Allows viruses to assemble and get out of the cell at the same time

Question 18

Egress: Lysis

Answer 18

***KILLS the cells as the virions leave

Lysis often accompanies release of virions with naked capsids

Question 19

How do viruses evolve or change? (3 ways)

Answer 19

1. Recombination
2. Reassortment
3. Point mutations

Question 20

Plaque Assay

Answer 20

• Place virus sample on a monolayer of cells, allowing for infection
• Lets you know infectious virus particle is there and allows you to count the number of viruses (each plaque is caused by one particle)

Question 21

Which Viral Diagnostic test(s) target Antibodies?

Answer 21

ELISA

Western Blot

Question 22

Which Viral Diagnostic test(s) target Genomes?

Answer 22

DNA: PCR
RNA: RT-PCR

Question 23

Which Viral Diagnostic test(s) target Viral Antigens?

Answer 23

ELISA

Others

Question 24

Which Viral Diagnostic test(s) target Infectious Virions?

Answer 24

Plaque Assay

Question 25

Virus Culture/Plaque Assay (Detects, Advantages, Limitations)

Answer 25

D: Infectious Virus
A: Positivity shows viral infection
L: Restricted to viruses that replicate in tissue culture and produce cytopathic effect

Question 26

Electron Microscopy (Detects, Advantages, Limitations)

Answer 26

D: Virion Particles
A: Especially helpful in the identification of emerging viruses
L: Relatively expensive and technically challenging

Question 27

Antigen Detection (e.g.

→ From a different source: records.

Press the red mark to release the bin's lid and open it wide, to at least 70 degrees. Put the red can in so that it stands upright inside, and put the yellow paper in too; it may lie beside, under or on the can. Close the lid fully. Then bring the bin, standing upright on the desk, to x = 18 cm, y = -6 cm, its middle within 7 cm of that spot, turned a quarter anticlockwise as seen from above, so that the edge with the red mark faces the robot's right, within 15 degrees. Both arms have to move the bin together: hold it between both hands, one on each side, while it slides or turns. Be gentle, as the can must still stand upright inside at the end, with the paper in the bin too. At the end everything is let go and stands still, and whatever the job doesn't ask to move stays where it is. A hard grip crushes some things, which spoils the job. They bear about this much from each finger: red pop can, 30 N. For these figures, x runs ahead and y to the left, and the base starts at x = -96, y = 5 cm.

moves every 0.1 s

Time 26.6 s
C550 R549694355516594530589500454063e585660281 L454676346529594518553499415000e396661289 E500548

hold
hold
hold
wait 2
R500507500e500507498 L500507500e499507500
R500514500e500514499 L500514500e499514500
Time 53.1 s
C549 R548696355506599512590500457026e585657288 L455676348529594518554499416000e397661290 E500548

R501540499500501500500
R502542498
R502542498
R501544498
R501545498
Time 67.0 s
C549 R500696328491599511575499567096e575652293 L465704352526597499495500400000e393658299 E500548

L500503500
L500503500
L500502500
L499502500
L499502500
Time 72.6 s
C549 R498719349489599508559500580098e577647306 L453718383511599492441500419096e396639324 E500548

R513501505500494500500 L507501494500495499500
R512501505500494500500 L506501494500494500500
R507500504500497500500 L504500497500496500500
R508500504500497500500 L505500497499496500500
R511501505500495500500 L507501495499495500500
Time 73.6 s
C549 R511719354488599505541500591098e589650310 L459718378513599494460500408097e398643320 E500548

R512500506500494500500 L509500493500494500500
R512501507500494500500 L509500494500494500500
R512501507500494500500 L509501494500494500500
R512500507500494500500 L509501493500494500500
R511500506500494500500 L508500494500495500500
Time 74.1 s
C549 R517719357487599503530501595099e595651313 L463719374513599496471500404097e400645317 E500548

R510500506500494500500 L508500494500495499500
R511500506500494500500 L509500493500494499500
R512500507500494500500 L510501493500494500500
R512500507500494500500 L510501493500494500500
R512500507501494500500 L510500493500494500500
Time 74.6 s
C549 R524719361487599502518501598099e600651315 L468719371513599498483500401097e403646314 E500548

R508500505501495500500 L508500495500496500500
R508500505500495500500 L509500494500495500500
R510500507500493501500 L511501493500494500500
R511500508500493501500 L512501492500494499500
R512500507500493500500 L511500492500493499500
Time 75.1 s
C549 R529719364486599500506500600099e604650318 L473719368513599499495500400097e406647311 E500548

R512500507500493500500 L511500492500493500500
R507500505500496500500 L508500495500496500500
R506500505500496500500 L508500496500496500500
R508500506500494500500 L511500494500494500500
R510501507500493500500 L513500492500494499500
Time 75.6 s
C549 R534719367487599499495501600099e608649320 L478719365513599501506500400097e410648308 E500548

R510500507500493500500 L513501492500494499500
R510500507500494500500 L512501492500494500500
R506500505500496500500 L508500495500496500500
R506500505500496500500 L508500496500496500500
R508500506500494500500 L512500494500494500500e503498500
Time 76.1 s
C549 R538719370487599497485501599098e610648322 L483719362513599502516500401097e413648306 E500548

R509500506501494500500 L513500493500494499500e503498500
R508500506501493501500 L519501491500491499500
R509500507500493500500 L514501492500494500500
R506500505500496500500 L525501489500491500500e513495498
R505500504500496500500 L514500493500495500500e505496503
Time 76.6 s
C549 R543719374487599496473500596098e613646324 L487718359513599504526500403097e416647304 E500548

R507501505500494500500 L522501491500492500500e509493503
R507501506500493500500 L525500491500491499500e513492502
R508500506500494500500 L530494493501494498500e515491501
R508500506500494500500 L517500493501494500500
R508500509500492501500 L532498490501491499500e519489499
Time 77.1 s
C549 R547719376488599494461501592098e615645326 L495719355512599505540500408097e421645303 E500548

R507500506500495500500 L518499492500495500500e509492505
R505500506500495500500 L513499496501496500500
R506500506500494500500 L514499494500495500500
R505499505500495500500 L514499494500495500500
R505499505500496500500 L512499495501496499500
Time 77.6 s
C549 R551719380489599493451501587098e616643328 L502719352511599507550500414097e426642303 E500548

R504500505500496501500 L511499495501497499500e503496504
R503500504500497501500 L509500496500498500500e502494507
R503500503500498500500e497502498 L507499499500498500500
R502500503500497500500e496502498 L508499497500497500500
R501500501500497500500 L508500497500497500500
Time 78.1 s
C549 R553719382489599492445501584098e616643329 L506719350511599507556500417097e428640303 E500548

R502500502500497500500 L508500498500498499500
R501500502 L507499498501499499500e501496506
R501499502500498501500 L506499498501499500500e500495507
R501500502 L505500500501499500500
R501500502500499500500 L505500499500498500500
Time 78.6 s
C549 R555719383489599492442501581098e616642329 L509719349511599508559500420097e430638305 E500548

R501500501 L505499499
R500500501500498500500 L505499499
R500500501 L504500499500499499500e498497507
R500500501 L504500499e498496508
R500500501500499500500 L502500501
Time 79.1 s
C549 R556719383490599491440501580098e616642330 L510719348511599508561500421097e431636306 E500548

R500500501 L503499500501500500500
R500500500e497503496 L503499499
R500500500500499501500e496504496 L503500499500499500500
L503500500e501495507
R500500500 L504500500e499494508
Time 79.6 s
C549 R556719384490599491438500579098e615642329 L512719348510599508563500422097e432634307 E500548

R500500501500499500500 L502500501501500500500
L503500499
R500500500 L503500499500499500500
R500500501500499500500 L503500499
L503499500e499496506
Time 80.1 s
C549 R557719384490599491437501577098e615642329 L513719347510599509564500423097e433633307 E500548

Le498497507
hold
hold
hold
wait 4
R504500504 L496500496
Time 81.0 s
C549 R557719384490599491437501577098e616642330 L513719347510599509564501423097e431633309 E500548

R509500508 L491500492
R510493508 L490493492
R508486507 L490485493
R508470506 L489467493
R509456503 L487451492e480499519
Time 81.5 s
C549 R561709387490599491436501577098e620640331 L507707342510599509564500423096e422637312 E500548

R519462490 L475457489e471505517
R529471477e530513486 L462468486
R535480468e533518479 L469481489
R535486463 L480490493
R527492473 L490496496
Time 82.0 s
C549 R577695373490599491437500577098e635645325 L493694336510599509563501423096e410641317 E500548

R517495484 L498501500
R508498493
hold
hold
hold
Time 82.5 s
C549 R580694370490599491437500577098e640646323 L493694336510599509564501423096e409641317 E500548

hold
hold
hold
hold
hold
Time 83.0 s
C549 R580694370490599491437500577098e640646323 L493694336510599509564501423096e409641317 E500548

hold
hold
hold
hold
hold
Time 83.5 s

ELISA) (Detects, Advantages, Limitations)

Answer 27

D: Viral proteins and glycoproteins
A: Sensitive and quick
L: Requires specific antibody

Question 28

PCR (Detects, Advantages, Limitations)

Answer 28

D: DNA genomes
A: Highly sensitive
L: DNA sequence information must be available

Question 29

RT-PCR (Detects, Advantages, Limitations)

Answer 29

D: RNA genomes
A: Highly sensitive
L: RNA sequence information must be available

Question 30

Serology (e.g. Western Blot) (Detects, Advantages, Limitations)

Answer 30

D: Anti-viral Antibodies
A: Sensitive and quick
L: Time must be allowed for the initiation of the immune response. Care must be taken to differentiate present from past infections.